To our knowledge, little research has been conducted to determine whether radiographic parameters can predict the harvested graft size of the hamstring tendon. The current data show that radiographic parameters are able to predict ST graft length and 2-stranded GD. It is noteworthy that radiographic parameters predicted GD more accurately than anthropometric parameters. Thus, radiographic parameters should be included for predicting ST graft size. Additionally, most previous studies did not mention whether multivariate regression analysis were able to predict GD more accurately. In the current study, the multivariate regression model slightly but significantly improved the accuracy of GD prediction. With regard to our multivariate regression model, both height and IED were selected as significant predictor variables of GD. Future studies can be carried out to predict GD more accurately by combining various parameters in patients who undergo ACLR using hamstring autografts.

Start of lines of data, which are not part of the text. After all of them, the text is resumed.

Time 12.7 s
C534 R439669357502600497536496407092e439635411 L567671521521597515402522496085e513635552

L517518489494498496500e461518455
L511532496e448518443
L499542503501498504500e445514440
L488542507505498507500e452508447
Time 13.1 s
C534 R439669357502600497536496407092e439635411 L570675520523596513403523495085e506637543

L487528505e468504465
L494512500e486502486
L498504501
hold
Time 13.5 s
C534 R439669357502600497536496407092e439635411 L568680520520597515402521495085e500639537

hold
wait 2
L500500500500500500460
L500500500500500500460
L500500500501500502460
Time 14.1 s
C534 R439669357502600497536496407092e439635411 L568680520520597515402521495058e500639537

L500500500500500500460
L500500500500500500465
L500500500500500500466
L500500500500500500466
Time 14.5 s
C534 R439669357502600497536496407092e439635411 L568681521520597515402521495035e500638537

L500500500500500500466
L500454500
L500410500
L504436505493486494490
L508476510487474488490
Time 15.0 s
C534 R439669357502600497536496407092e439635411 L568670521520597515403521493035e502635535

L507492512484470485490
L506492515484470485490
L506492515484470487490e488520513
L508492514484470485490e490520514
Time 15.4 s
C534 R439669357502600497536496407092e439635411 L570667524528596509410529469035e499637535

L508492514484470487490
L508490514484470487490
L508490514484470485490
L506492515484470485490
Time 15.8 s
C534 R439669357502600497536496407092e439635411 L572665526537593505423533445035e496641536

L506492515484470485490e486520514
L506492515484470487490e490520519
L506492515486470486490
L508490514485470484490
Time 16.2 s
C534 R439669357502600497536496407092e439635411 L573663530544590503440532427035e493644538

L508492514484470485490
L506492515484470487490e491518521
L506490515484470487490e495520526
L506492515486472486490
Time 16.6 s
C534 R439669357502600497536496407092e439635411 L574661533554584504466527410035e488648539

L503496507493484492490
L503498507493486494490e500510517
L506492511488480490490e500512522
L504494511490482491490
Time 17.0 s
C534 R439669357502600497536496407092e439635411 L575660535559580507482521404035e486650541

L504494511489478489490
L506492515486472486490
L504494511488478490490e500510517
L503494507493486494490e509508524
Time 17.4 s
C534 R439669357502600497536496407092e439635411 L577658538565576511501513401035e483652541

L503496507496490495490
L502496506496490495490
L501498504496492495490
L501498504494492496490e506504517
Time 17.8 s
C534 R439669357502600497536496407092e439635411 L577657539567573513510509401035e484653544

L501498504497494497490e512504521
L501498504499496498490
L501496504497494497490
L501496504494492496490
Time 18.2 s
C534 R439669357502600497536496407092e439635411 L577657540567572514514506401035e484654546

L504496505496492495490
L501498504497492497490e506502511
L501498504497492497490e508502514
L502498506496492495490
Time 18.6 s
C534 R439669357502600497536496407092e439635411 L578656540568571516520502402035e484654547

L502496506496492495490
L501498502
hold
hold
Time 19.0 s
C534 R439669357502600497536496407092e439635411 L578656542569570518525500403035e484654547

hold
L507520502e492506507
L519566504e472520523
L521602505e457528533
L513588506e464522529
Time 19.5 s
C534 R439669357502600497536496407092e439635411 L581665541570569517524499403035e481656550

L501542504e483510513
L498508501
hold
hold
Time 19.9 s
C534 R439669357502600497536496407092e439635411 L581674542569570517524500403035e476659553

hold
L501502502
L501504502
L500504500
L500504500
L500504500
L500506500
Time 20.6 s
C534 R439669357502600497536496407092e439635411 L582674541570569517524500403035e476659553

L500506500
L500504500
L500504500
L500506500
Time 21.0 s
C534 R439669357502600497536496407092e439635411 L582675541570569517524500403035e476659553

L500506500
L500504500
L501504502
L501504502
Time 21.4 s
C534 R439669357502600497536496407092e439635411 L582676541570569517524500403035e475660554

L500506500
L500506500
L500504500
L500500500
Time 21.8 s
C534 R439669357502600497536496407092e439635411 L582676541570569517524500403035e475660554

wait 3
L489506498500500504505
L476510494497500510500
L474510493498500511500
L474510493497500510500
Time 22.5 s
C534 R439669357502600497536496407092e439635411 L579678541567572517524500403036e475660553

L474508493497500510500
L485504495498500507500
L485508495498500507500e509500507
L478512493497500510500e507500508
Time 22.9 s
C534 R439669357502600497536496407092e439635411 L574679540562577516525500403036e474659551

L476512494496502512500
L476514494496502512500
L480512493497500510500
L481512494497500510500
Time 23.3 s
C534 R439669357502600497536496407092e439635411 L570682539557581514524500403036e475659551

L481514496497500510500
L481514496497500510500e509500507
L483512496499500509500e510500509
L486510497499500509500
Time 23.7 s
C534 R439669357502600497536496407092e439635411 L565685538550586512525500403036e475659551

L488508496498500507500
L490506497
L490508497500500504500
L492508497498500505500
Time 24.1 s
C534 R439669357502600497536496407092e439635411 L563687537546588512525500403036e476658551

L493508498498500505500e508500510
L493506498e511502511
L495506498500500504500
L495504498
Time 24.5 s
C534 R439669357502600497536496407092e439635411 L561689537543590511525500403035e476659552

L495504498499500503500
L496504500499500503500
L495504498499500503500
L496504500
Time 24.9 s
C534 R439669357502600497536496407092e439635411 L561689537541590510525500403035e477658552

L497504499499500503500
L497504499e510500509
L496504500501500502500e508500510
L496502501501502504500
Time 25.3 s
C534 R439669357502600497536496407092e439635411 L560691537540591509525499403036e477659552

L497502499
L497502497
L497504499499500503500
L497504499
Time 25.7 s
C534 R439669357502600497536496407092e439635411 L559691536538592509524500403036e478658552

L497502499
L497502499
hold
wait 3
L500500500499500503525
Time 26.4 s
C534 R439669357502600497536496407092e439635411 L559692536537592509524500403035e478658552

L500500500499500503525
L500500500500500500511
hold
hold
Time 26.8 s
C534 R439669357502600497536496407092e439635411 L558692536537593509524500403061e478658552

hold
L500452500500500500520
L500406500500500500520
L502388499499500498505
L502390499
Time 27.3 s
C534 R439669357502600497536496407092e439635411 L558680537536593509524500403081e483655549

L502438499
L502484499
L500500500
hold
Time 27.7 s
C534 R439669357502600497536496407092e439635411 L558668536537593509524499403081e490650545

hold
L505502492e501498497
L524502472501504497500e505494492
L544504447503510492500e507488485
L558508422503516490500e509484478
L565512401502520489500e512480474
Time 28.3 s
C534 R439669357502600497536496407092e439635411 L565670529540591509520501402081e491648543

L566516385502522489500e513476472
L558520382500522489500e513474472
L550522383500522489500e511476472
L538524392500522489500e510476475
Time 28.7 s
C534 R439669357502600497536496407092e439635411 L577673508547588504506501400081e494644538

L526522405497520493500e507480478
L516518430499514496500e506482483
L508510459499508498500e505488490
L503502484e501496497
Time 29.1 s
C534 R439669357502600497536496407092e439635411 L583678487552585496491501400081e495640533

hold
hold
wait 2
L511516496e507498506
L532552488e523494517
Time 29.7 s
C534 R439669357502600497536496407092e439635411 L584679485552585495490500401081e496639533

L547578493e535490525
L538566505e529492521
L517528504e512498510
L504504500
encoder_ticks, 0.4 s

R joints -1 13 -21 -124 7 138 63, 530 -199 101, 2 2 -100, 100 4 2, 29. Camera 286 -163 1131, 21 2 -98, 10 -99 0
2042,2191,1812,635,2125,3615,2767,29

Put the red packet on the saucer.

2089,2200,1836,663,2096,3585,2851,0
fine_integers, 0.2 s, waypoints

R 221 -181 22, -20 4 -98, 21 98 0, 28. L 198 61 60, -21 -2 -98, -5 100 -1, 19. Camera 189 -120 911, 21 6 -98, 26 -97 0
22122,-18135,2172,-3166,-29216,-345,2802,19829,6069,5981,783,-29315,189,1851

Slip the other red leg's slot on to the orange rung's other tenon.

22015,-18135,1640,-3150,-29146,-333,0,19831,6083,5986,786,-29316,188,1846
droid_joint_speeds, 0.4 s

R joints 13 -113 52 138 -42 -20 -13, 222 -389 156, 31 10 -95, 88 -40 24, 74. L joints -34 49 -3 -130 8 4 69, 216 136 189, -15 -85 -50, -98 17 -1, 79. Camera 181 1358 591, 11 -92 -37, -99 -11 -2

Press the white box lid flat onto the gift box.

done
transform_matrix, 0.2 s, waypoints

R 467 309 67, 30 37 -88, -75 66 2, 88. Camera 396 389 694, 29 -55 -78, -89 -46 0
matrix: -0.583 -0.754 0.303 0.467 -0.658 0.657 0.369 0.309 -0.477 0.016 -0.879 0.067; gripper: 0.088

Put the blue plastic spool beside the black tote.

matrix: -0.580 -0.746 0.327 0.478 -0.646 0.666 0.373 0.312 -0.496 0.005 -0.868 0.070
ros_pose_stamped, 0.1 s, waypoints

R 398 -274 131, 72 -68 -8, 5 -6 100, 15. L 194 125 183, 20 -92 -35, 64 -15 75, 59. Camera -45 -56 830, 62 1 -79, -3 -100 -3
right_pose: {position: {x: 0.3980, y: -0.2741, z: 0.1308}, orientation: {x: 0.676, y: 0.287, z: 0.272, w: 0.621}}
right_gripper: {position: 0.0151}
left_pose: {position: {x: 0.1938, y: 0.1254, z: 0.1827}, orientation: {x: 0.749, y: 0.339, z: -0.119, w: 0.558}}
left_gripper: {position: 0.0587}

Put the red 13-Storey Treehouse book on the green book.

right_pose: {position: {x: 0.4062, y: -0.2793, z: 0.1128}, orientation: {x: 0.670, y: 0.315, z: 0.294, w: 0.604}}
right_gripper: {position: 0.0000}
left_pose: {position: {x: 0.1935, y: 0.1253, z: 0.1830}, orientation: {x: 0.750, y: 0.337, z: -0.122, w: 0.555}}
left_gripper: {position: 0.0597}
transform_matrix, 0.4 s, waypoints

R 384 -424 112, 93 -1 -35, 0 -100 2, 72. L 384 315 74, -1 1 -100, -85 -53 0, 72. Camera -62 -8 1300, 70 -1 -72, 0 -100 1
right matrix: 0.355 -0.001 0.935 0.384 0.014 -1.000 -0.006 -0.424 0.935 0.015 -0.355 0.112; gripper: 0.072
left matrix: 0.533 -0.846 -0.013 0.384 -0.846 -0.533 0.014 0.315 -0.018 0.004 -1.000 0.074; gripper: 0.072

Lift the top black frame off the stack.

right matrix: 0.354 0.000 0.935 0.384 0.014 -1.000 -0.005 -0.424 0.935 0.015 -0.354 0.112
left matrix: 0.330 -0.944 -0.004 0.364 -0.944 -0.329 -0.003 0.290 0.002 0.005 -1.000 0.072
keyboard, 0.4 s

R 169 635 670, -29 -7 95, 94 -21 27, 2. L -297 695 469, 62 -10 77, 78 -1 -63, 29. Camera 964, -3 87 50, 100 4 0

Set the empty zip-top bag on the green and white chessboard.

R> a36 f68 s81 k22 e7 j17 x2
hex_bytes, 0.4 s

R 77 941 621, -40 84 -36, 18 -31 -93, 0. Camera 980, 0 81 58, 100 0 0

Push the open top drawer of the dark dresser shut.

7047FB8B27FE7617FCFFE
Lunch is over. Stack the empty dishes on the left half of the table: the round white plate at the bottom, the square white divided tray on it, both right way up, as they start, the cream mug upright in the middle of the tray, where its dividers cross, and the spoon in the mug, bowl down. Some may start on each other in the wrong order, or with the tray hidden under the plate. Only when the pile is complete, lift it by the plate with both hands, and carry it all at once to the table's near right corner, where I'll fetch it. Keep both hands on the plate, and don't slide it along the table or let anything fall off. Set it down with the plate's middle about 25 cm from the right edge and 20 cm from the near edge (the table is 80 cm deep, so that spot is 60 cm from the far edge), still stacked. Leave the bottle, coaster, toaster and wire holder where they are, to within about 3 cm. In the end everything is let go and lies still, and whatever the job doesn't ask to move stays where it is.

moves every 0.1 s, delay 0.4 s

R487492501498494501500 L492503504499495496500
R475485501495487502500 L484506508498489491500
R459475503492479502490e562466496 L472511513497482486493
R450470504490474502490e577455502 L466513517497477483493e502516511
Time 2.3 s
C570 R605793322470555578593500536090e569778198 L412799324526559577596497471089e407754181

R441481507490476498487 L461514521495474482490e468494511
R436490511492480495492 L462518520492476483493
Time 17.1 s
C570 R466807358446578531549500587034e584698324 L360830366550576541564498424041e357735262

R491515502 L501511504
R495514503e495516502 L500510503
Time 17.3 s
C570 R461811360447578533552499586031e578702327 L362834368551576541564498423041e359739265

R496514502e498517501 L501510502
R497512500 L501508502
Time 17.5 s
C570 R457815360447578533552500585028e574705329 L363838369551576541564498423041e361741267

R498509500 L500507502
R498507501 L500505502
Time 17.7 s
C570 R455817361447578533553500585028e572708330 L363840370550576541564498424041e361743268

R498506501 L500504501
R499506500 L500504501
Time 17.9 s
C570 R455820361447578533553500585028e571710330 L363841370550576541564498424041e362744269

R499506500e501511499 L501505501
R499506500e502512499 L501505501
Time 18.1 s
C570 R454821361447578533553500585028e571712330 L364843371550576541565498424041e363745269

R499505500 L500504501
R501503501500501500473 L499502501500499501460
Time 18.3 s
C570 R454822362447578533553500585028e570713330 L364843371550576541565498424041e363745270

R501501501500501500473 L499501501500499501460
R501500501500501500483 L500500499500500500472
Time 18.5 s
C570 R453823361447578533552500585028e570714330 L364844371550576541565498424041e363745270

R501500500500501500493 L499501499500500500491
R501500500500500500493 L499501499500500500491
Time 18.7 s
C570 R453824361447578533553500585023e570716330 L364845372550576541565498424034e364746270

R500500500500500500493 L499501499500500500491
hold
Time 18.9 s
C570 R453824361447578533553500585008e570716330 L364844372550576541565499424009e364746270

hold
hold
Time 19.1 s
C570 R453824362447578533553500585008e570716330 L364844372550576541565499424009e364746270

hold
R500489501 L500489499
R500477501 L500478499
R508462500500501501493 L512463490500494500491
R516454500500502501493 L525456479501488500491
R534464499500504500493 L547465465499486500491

Several limitations of the current study must be emphasized. First, only plain radiographs were used for the skeletal measurements, whereas computed tomography or magnetic resonance imaging scans can evaluate skeletal structures in 3 dimensions. In addition, FTA evaluation is more valid when performed using long-standing radiograph. More detailed skeletal evaluations may improve GD predictions. Second, the graft size was affected by surgical skill, and the ST was harvested by several different surgeons. ^{32,34,38,46,47,52} Third, the GD was measured by a ready-made cylindrical device that could make measurements in only 0.5-mm increments. Finally, the GL was measured and recorded in 10-mm increments. Despite these limitations, the current study has described a novel method for predicting graft dimensions using anthropometric data and skeletal parameters on a plain radiograph. Future studies warrant detailed mechanisms to predict the GD from the aspect of skeletal morphology.

In summary, the univariate regression model demonstrated that both preoperative anthropometric data and skeletal parameters on a plain radiograph could be used to predict GL and 2-strand graft diameter during primary double-bundle ACL reconstruction using ST. Use of the multivariate regression model slightly improved the GD prediction.